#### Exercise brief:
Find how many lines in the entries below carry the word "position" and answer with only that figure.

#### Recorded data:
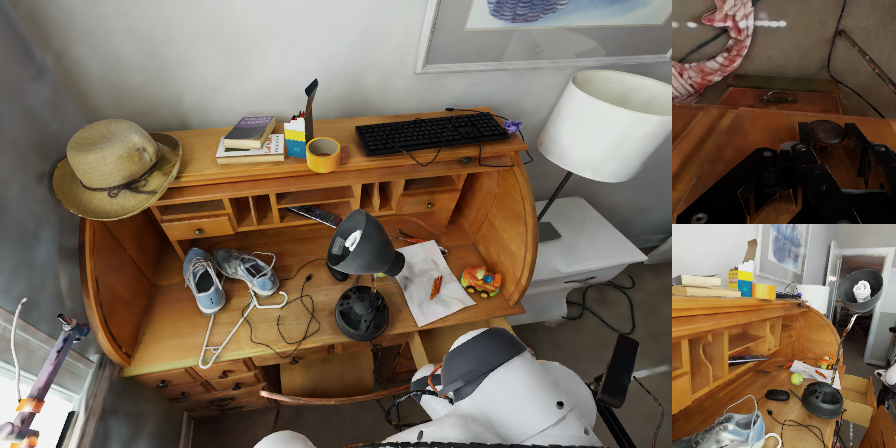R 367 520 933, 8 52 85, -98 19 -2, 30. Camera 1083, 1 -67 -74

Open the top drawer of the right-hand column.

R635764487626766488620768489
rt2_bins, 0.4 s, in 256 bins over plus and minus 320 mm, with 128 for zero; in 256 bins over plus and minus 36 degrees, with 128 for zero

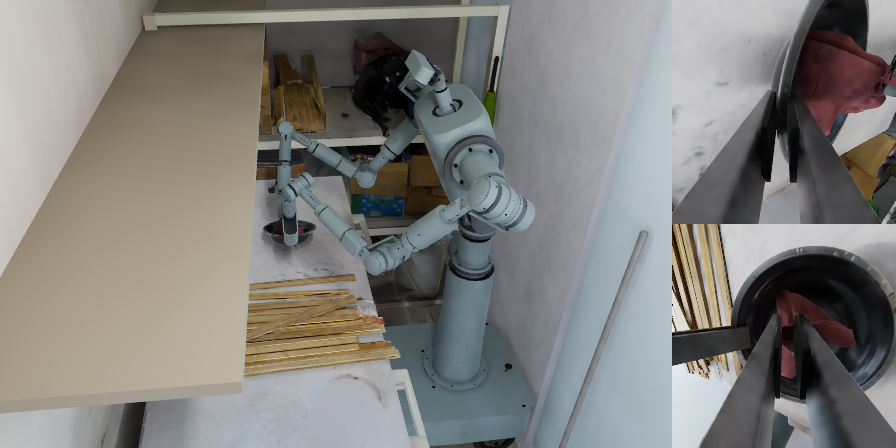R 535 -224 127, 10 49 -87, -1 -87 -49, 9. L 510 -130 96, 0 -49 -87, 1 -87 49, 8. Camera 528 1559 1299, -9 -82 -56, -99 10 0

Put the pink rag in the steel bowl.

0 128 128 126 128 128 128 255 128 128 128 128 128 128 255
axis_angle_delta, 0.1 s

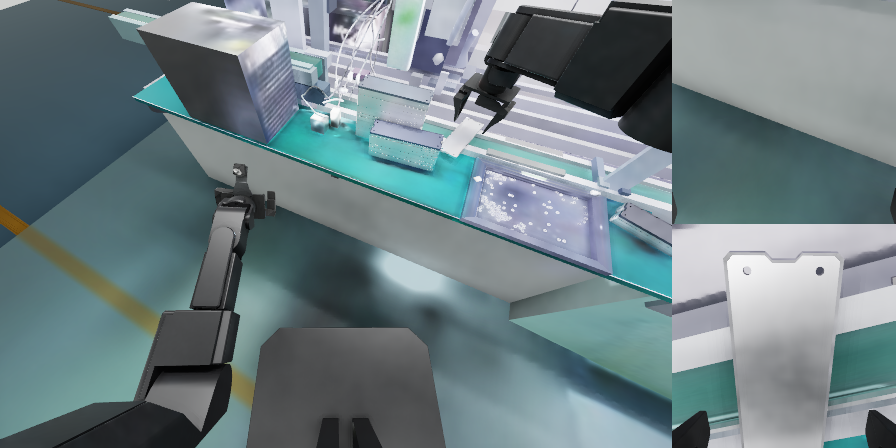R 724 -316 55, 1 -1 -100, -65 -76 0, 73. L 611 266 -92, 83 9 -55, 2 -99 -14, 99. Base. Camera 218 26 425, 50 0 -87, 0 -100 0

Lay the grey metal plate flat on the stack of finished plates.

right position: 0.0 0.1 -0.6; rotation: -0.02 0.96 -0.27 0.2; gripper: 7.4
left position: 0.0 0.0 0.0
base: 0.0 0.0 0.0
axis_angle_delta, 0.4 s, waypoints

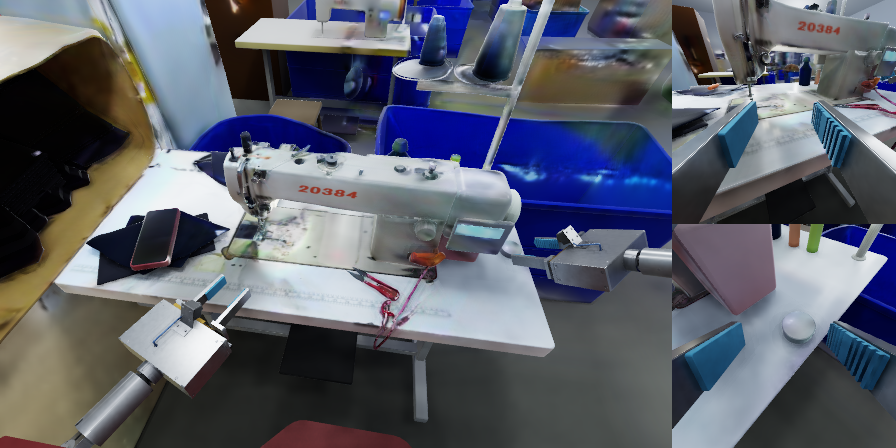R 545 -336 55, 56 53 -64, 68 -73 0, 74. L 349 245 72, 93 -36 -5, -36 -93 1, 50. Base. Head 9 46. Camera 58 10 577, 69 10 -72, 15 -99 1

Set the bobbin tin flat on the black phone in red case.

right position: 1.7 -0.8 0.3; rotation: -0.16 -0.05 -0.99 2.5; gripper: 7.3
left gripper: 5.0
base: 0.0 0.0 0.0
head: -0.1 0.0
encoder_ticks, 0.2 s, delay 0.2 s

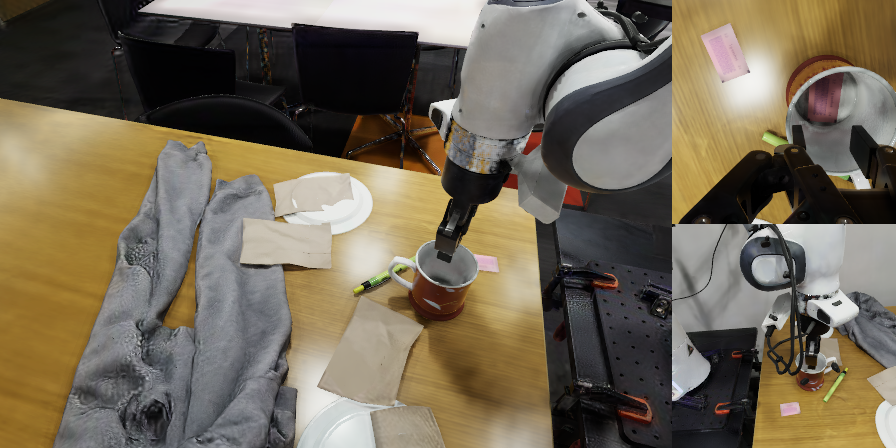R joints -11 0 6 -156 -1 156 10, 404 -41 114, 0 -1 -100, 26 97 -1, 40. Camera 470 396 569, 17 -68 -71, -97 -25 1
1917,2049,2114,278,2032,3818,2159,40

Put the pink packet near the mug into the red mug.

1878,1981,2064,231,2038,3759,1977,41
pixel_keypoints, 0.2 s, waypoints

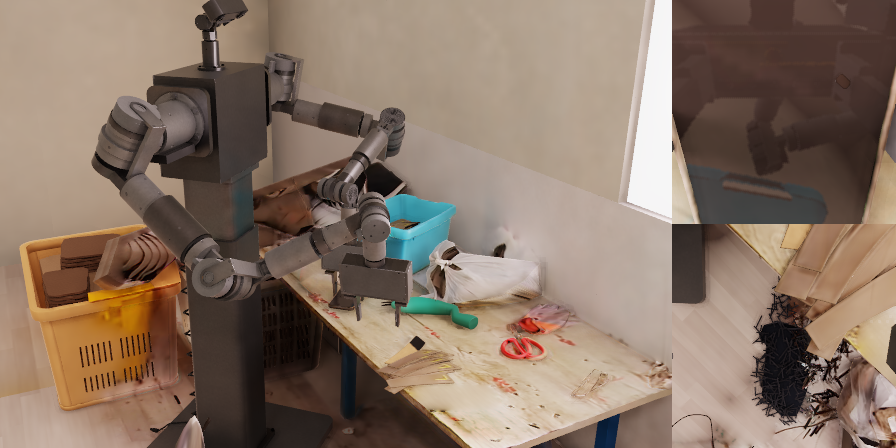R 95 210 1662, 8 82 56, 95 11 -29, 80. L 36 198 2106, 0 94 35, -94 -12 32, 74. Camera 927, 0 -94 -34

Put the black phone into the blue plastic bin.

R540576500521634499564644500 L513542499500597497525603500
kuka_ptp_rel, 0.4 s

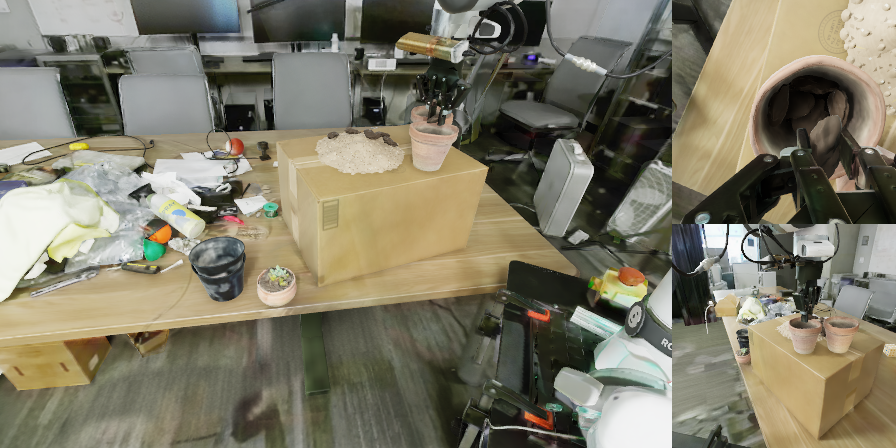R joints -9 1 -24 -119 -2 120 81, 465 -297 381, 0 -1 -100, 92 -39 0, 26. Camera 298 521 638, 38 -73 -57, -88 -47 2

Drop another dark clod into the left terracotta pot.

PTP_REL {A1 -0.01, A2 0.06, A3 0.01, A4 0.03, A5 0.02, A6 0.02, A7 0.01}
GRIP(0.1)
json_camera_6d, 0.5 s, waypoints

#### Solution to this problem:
3